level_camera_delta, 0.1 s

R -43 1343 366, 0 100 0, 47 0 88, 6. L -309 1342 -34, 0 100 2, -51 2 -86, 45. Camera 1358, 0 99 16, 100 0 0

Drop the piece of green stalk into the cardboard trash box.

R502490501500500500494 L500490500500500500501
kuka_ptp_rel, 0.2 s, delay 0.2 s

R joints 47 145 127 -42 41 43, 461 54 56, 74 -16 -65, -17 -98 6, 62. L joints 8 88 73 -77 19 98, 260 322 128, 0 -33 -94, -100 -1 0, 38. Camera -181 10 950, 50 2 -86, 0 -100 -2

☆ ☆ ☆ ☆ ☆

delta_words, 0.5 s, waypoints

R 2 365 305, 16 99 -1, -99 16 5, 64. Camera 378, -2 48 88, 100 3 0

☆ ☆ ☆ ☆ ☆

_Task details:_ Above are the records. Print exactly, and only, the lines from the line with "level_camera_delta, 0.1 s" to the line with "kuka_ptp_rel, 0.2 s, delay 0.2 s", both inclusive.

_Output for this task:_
level_camera_delta, 0.1 s

R -43 1343 366, 0 100 0, 47 0 88, 6. L -309 1342 -34, 0 100 2, -51 2 -86, 45. Camera 1358, 0 99 16, 100 0 0

Drop the piece of green stalk into the cardboard trash box.

R502490501500500500494 L500490500500500500501
kuka_ptp_rel, 0.2 s, delay 0.2 s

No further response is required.